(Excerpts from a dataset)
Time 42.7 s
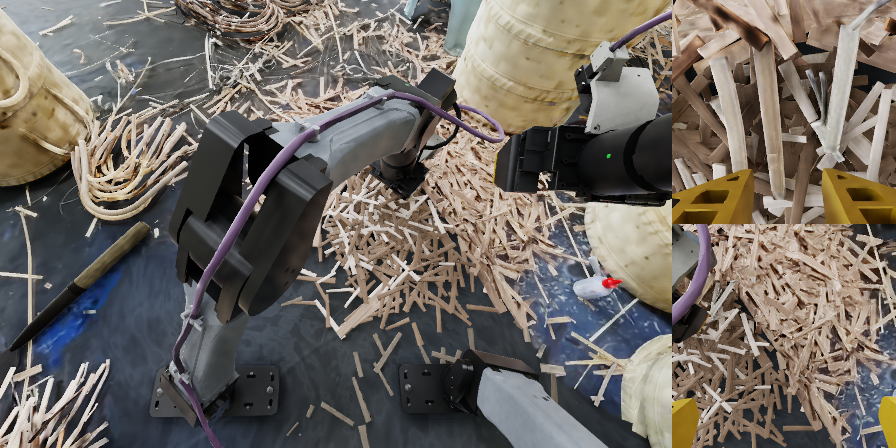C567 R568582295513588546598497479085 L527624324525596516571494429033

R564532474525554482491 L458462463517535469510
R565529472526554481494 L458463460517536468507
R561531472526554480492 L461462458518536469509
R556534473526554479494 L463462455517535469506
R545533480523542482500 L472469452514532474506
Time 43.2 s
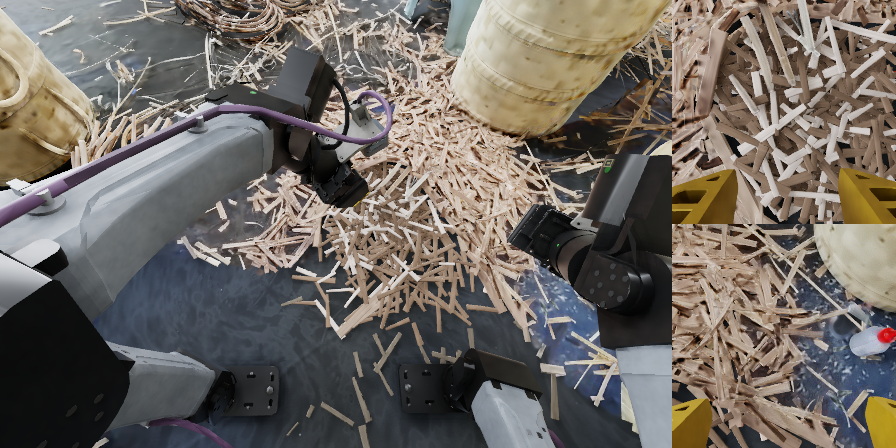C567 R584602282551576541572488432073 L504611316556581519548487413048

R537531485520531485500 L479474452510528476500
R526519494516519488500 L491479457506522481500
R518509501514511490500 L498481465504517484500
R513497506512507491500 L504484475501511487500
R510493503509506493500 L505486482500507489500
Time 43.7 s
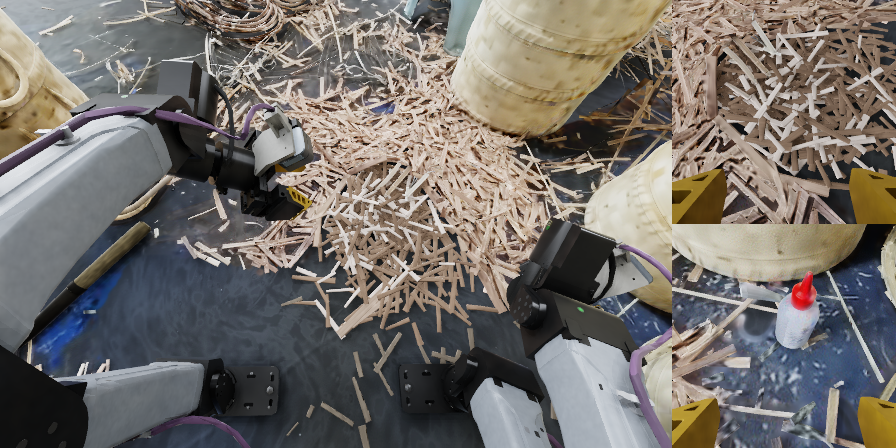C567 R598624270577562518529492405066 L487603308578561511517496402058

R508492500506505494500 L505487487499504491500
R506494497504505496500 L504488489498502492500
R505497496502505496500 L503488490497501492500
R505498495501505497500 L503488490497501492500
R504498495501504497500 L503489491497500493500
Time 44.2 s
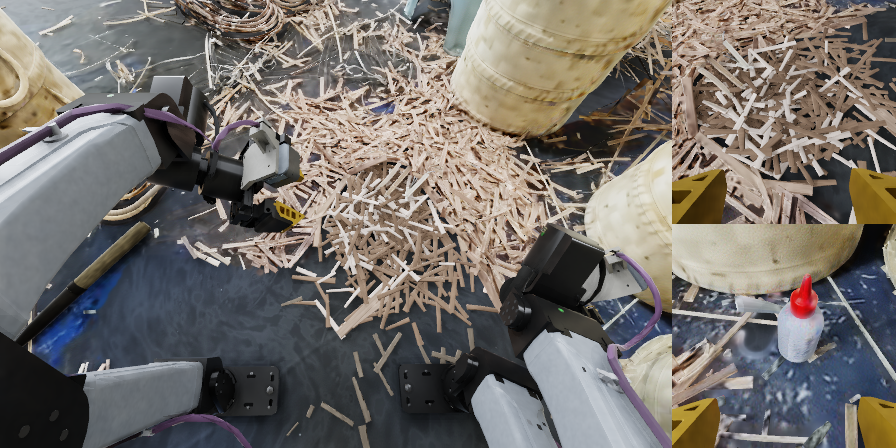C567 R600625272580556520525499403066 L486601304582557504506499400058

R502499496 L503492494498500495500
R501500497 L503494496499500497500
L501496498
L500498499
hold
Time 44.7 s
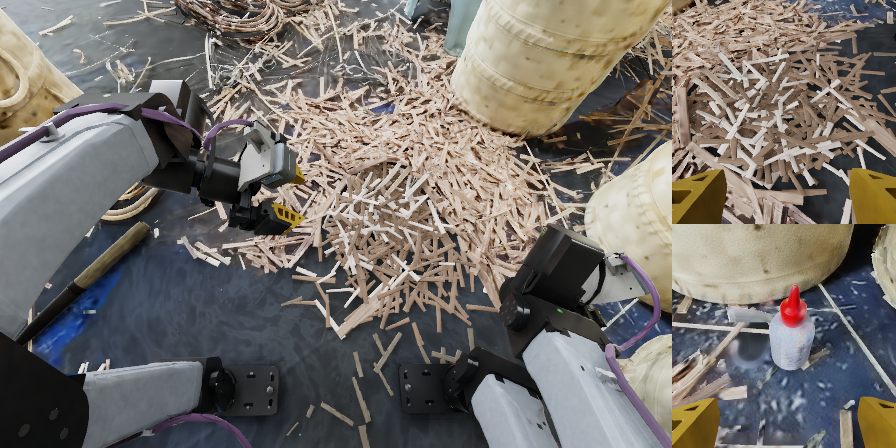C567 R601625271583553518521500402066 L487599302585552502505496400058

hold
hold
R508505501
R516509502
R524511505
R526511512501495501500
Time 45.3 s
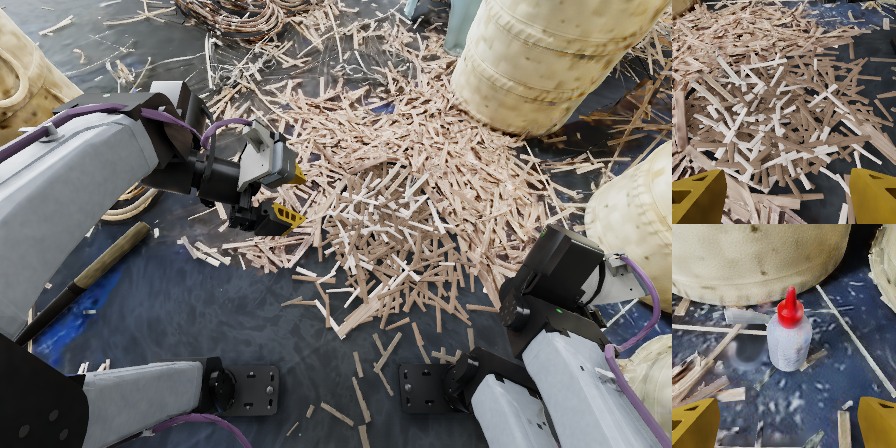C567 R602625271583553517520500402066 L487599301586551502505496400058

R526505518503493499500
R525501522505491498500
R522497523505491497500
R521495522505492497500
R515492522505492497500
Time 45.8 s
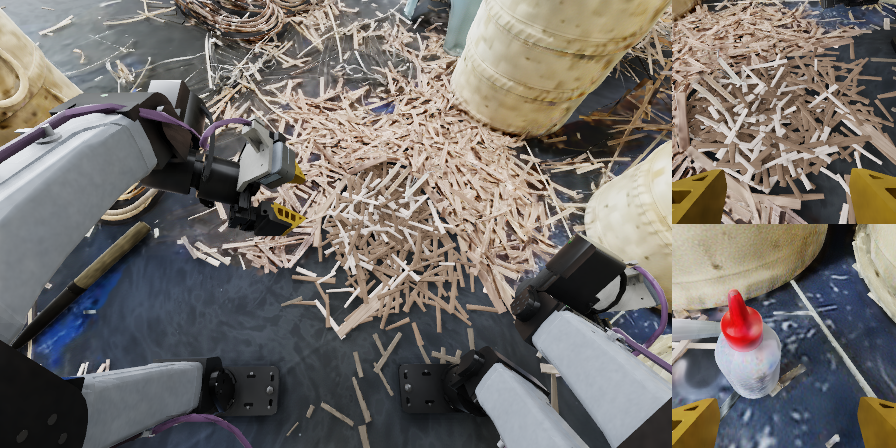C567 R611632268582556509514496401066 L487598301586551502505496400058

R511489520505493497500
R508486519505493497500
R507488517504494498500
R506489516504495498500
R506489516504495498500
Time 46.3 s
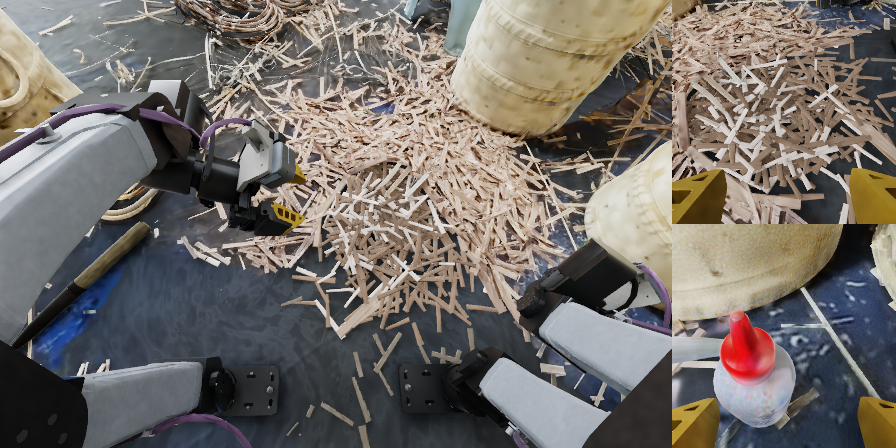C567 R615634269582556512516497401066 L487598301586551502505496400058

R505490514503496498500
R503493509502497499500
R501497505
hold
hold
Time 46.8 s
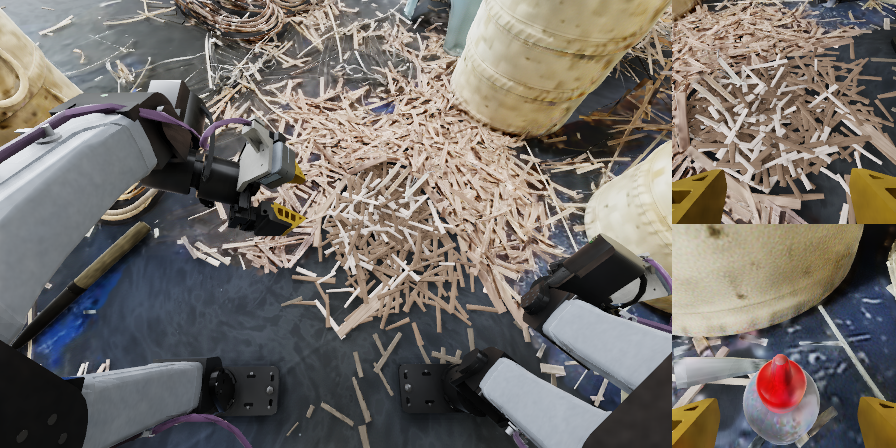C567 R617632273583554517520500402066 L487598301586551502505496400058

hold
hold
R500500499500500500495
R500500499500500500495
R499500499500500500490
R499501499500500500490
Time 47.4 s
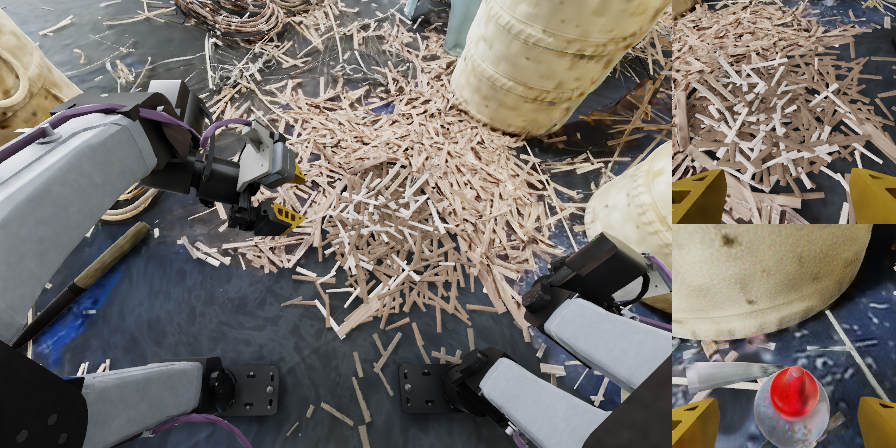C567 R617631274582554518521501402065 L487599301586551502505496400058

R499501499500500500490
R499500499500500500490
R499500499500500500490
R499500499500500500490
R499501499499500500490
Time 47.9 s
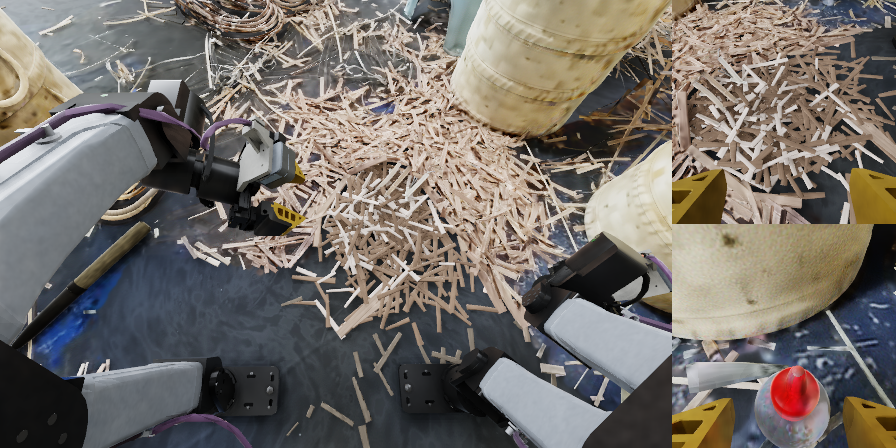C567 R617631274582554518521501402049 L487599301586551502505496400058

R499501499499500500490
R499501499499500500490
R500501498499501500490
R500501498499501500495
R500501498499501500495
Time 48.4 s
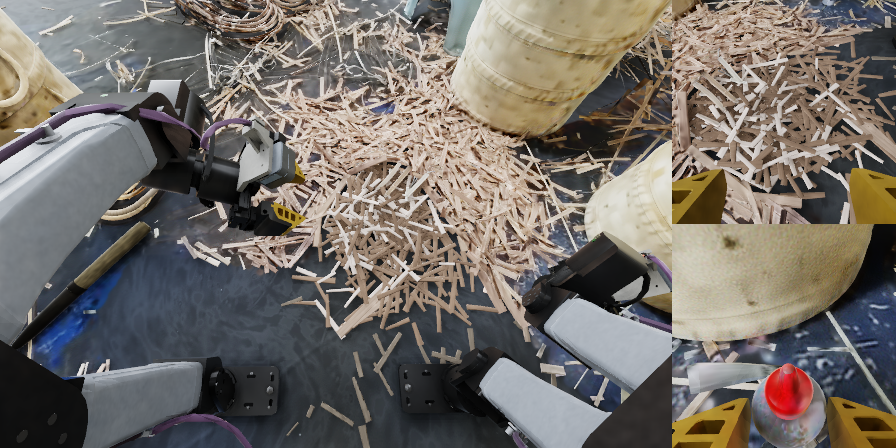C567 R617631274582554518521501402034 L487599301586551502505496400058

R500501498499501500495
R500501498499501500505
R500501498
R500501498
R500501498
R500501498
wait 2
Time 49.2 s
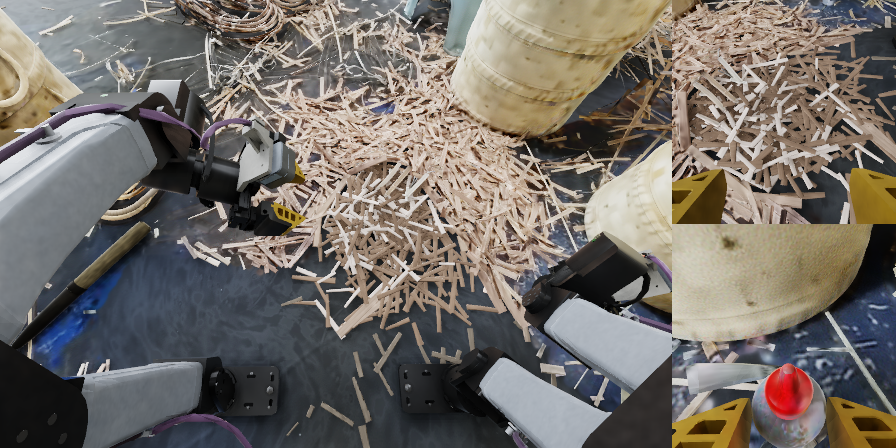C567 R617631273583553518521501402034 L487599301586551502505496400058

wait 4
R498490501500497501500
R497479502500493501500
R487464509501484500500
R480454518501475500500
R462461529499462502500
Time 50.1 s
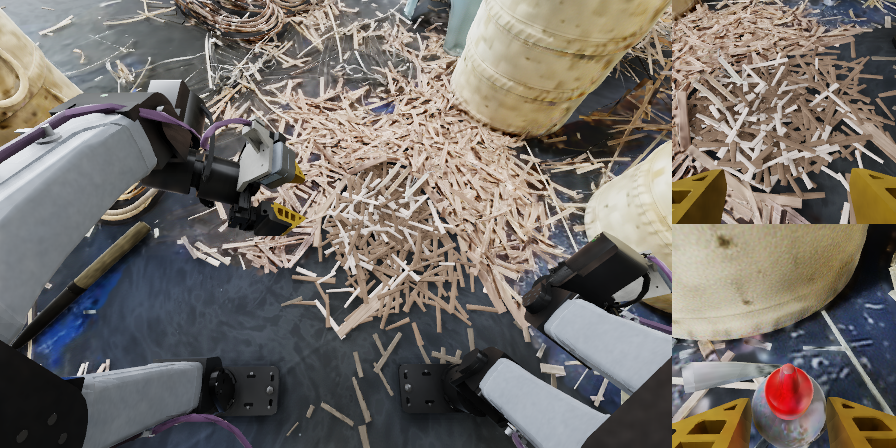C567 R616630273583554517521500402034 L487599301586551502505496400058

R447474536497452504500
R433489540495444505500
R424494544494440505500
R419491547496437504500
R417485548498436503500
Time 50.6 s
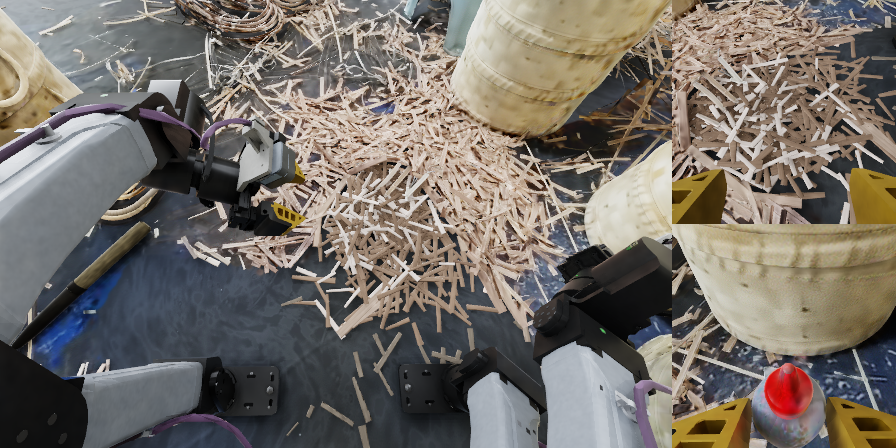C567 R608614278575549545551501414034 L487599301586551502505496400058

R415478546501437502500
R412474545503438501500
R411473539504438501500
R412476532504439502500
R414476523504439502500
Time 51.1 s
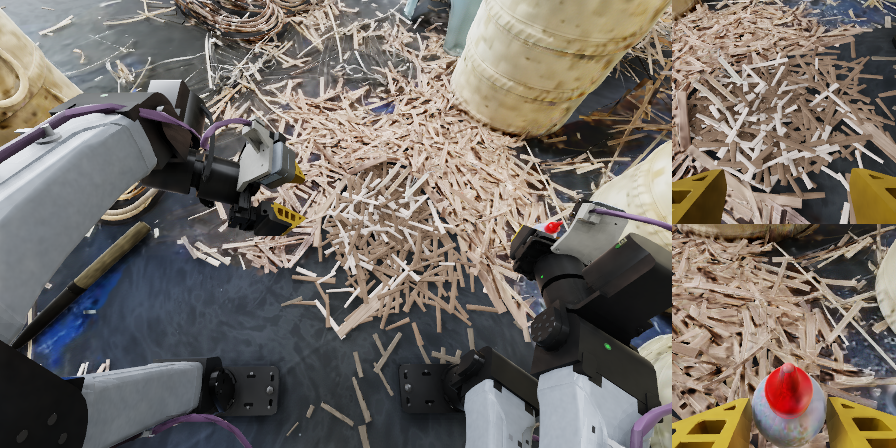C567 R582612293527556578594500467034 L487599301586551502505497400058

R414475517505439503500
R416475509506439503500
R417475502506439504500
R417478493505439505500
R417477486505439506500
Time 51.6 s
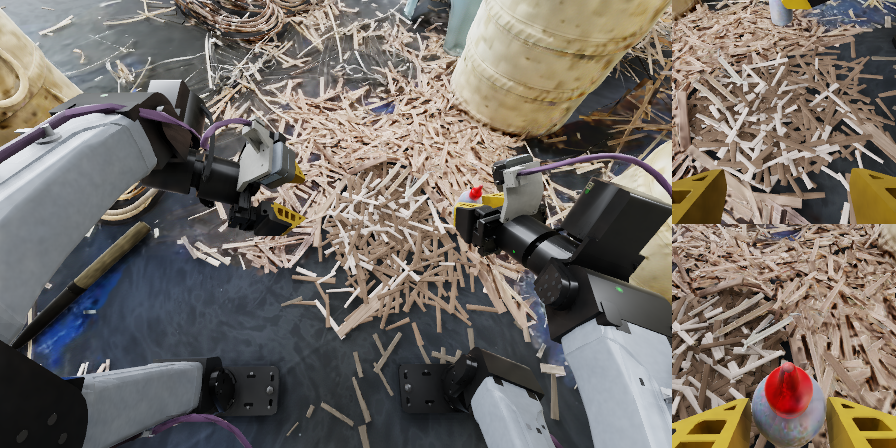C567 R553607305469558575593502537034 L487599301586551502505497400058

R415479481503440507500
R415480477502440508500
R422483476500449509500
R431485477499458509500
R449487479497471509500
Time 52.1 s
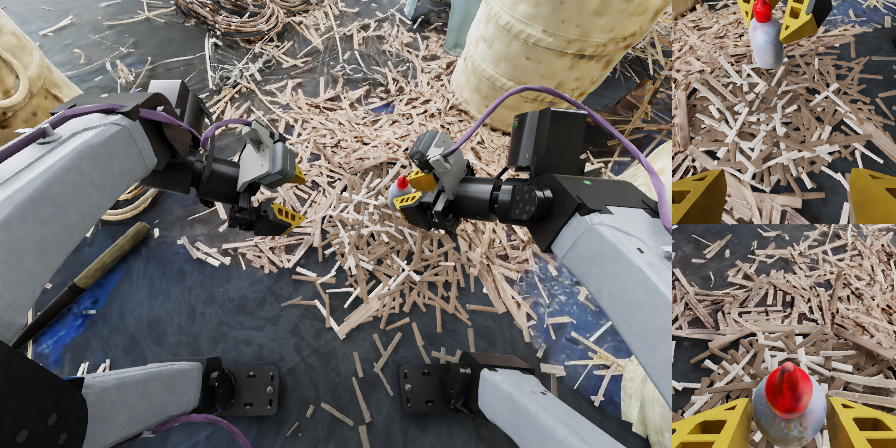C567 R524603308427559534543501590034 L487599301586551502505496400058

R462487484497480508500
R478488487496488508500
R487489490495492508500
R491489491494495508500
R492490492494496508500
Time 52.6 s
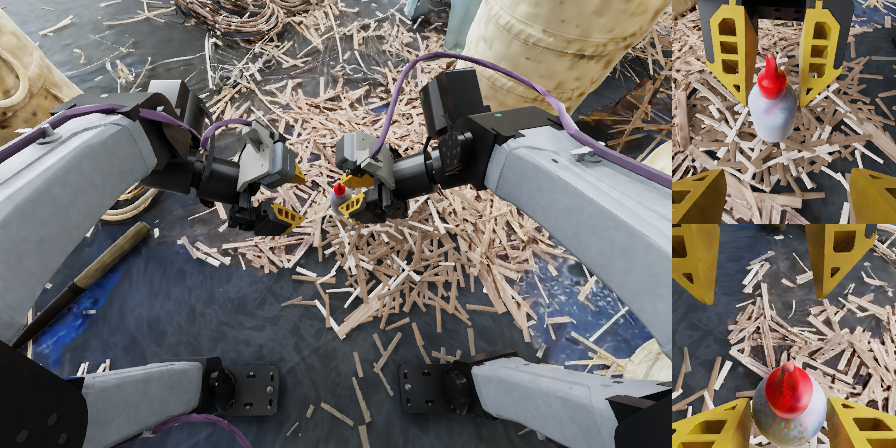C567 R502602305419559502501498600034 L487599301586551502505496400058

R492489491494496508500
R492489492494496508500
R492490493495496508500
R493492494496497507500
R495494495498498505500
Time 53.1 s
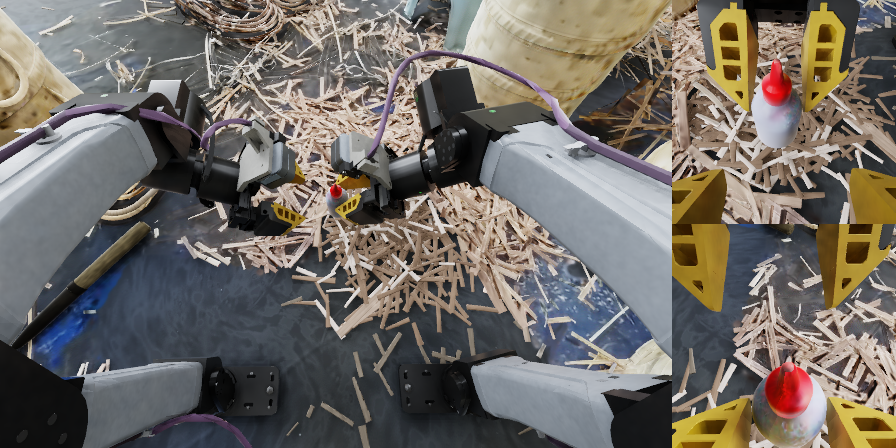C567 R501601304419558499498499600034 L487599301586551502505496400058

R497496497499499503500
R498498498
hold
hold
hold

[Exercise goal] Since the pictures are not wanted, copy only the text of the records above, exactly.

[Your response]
Time 42.7 s
C567 R568582295513588546598497479085 L527624324525596516571494429033

R564532474525554482491 L458462463517535469510
R565529472526554481494 L458463460517536468507
R561531472526554480492 L461462458518536469509
R556534473526554479494 L463462455517535469506
R545533480523542482500 L472469452514532474506
Time 43.2 s
C567 R584602282551576541572488432073 L504611316556581519548487413048

R537531485520531485500 L479474452510528476500
R526519494516519488500 L491479457506522481500
R518509501514511490500 L498481465504517484500
R513497506512507491500 L504484475501511487500
R510493503509506493500 L505486482500507489500
Time 43.7 s
C567 R598624270577562518529492405066 L487603308578561511517496402058

R508492500506505494500 L505487487499504491500
R506494497504505496500 L504488489498502492500
R505497496502505496500 L503488490497501492500
R505498495501505497500 L503488490497501492500
R504498495501504497500 L503489491497500493500
Time 44.2 s
C567 R600625272580556520525499403066 L486601304582557504506499400058

R502499496 L503492494498500495500
R501500497 L503494496499500497500
L501496498
L500498499
hold
Time 44.7 s
C567 R601625271583553518521500402066 L487599302585552502505496400058

hold
hold
R508505501
R516509502
R524511505
R526511512501495501500
Time 45.3 s
C567 R602625271583553517520500402066 L487599301586551502505496400058

R526505518503493499500
R525501522505491498500
R522497523505491497500
R521495522505492497500
R515492522505492497500
Time 45.8 s
C567 R611632268582556509514496401066 L487598301586551502505496400058

R511489520505493497500
R508486519505493497500
R507488517504494498500
R506489516504495498500
R506489516504495498500
Time 46.3 s
C567 R615634269582556512516497401066 L487598301586551502505496400058

R505490514503496498500
R503493509502497499500
R501497505
hold
hold
Time 46.8 s
C567 R617632273583554517520500402066 L487598301586551502505496400058

hold
hold
R500500499500500500495
R500500499500500500495
R499500499500500500490
R499501499500500500490
Time 47.4 s
C567 R617631274582554518521501402065 L487599301586551502505496400058

R499501499500500500490
R499500499500500500490
R499500499500500500490
R499500499500500500490
R499501499499500500490
Time 47.9 s
C567 R617631274582554518521501402049 L487599301586551502505496400058

R499501499499500500490
R499501499499500500490
R500501498499501500490
R500501498499501500495
R500501498499501500495
Time 48.4 s
C567 R617631274582554518521501402034 L487599301586551502505496400058

R500501498499501500495
R500501498499501500505
R500501498
R500501498
R500501498
R500501498
wait 2
Time 49.2 s
C567 R617631273583553518521501402034 L487599301586551502505496400058

wait 4
R498490501500497501500
R497479502500493501500
R487464509501484500500
R480454518501475500500
R462461529499462502500
Time 50.1 s
C567 R616630273583554517521500402034 L487599301586551502505496400058

R447474536497452504500
R433489540495444505500
R424494544494440505500
R419491547496437504500
R417485548498436503500
Time 50.6 s
C567 R608614278575549545551501414034 L487599301586551502505496400058

R415478546501437502500
R412474545503438501500
R411473539504438501500
R412476532504439502500
R414476523504439502500
Time 51.1 s
C567 R582612293527556578594500467034 L487599301586551502505497400058

R414475517505439503500
R416475509506439503500
R417475502506439504500
R417478493505439505500
R417477486505439506500
Time 51.6 s
C567 R553607305469558575593502537034 L487599301586551502505497400058

R415479481503440507500
R415480477502440508500
R422483476500449509500
R431485477499458509500
R449487479497471509500
Time 52.1 s
C567 R524603308427559534543501590034 L487599301586551502505496400058

R462487484497480508500
R478488487496488508500
R487489490495492508500
R491489491494495508500
R492490492494496508500
Time 52.6 s
C567 R502602305419559502501498600034 L487599301586551502505496400058

R492489491494496508500
R492489492494496508500
R492490493495496508500
R493492494496497507500
R495494495498498505500
Time 53.1 s
C567 R501601304419558499498499600034 L487599301586551502505496400058

R497496497499499503500
R498498498
hold
hold
hold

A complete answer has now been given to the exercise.